If so, they, the artists and the museum staff are equally the dupes of their own convoluted pretense to profundity. They all look down their noses at museum visitors who express bafflement, the sort whom Ferrell and McHale portray in the film. That is, the rubes whose foreheads wrinkle when they see a purple pillow that’s only been slept on by acrobats (Ferrell: “Yeah. This is really good.”); telephone poles lying on the floor (McHale: “That’s an artist saying, ‘I got 25 people to carry telephone poles up stairs.’ That gives me a strange joy”); a long yellow rectangular box leaning up against the gallery wall whose art consists of whatever you may imagine it contains; a mess of sneakers that took about a day to lay out on a patch of floor; a pair of socks randomly placed, about which you are supposed to wonder whether the night guard could resist changing their placement without telling anyone; the museum’s mail piled in a corner of the gallery daily at 4:20 p.m. for the length of the exhibit, to which Ferrell responds, “Here’s my concern” … what if someone sends fresh oysters; and other stuff deemed art by the museum.

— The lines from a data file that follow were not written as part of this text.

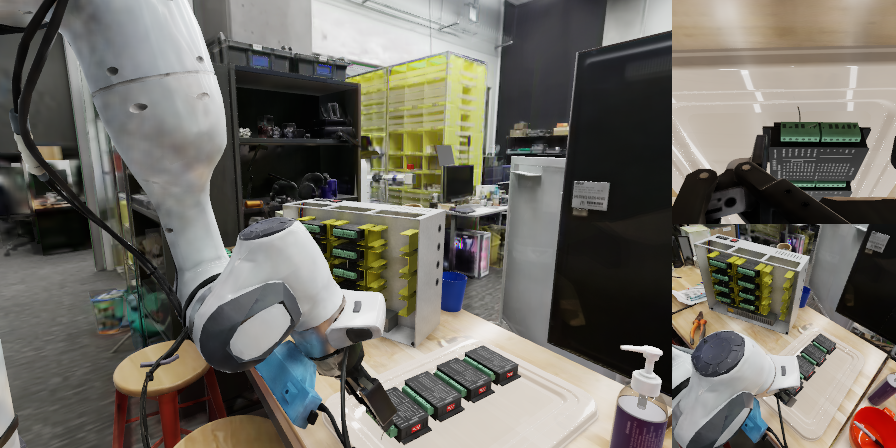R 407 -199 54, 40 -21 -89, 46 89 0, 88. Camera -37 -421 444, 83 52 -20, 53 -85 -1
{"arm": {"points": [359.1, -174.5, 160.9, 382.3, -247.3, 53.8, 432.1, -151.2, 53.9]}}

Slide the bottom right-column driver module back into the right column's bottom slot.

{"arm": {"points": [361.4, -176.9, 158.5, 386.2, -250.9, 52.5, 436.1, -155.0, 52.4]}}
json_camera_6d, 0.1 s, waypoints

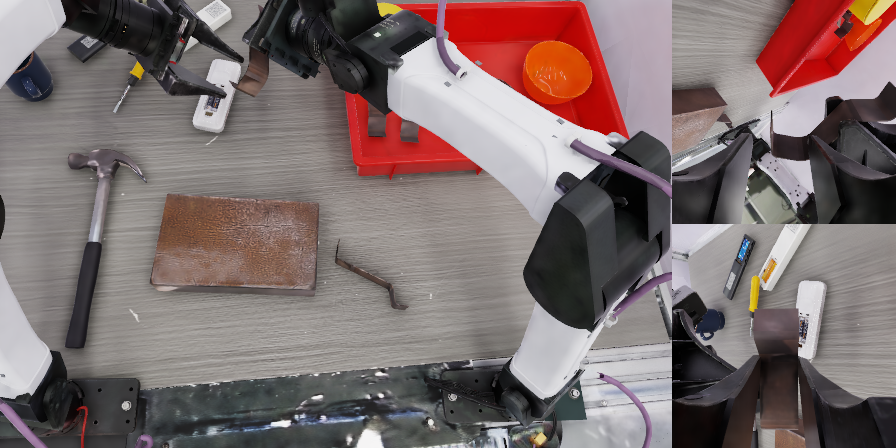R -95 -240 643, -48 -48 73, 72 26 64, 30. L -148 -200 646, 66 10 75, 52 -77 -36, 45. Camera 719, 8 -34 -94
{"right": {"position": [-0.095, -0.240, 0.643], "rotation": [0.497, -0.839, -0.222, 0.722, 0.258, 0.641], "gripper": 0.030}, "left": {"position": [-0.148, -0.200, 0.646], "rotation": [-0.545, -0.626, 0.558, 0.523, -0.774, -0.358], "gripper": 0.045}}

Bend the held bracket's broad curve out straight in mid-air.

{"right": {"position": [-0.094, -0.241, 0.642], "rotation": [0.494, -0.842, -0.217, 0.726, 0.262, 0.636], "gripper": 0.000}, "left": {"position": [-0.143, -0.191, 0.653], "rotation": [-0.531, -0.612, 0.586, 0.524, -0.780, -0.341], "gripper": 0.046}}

“I don’t know if this is art,” McHale says at the end, adding, “It’s definitely art. … I think.”
Whether Ferrell and McHale are actually co-conspirators with the museum staff in the making of this film, with its mockery of normal attitudes about what art is, it is actually the visitors they portray whose take on the art – that this stuff is not art – reflects the deeper understanding of art. The art in this gallery should be surrounded by air quotes.
I’ve always believed that if I run over my bicycle with my car and lean the bent-up remains against a gallery wall, it is not art. It does not have a value in the range of five or six figures. It does not deserve anyone’s respect.

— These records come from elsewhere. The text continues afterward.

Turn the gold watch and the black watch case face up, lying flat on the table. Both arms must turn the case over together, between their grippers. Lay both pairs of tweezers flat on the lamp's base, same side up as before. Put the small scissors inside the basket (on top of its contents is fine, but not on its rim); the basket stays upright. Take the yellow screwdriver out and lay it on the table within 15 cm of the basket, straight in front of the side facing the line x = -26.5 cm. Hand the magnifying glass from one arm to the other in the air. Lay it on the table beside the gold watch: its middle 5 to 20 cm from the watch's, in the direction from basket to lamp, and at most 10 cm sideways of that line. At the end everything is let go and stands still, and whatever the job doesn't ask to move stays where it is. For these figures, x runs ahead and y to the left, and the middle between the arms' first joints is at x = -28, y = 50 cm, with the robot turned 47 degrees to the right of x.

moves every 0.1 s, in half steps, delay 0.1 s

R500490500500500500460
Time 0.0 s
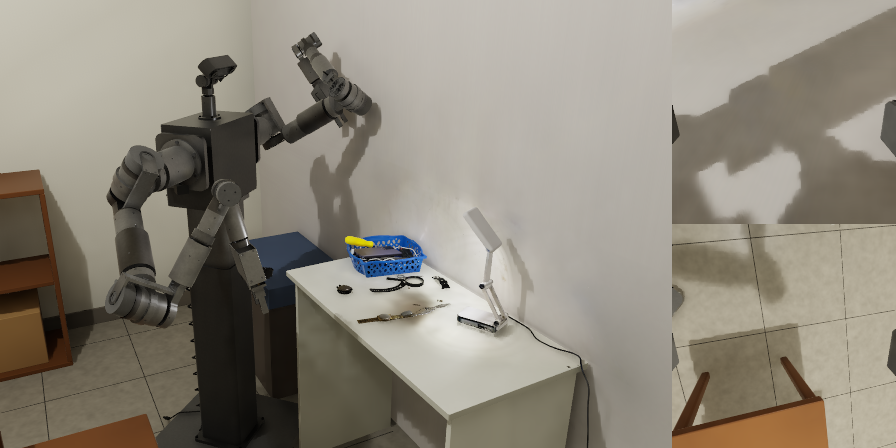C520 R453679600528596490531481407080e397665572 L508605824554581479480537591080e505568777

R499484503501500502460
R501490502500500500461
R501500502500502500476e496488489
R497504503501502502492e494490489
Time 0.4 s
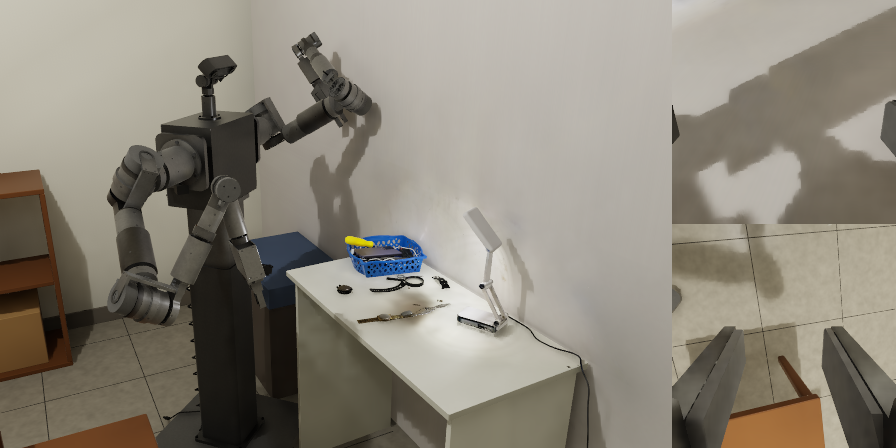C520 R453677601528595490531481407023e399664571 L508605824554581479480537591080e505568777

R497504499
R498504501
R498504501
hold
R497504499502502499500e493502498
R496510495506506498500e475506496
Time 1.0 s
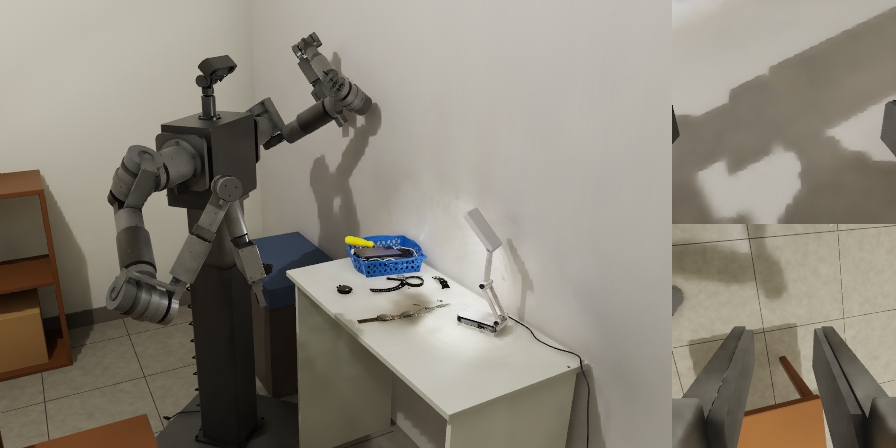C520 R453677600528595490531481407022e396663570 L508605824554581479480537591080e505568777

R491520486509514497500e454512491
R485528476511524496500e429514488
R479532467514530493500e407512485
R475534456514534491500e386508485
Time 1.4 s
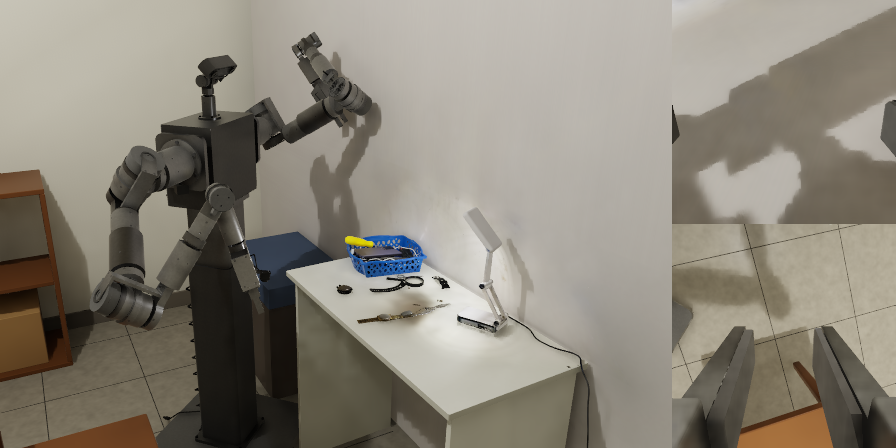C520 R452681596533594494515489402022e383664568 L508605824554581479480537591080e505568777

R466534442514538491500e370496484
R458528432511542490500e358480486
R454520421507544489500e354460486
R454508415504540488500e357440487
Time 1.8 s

I still stand by that belief, even if the “artists” at the Hammer Museum buy into this fraud. Whether they realize it or not, or whether they merely think they have latched onto a “good thing,” they are part of an intellectual trend of long standing that seeks to undermine the stability of language and thus our confidence that anything is really what we think it is in our society. It is in the truest sense subversive, and not really all that funny.
Call it postmodernism, structuralism, constructivism, deconstructivism or whatever, art and architecture are the only fields in which the wacky trend has supplanted common sense within the establishment. That’s okay for art, since it’s so easy for most people to disparage and disengage. Architecture is one of the practical arts, however, and while it is easy to disparage, it is impossible to disengage.
Let’s see Will Ferrell and Joel McHale do an ad on modern architecture!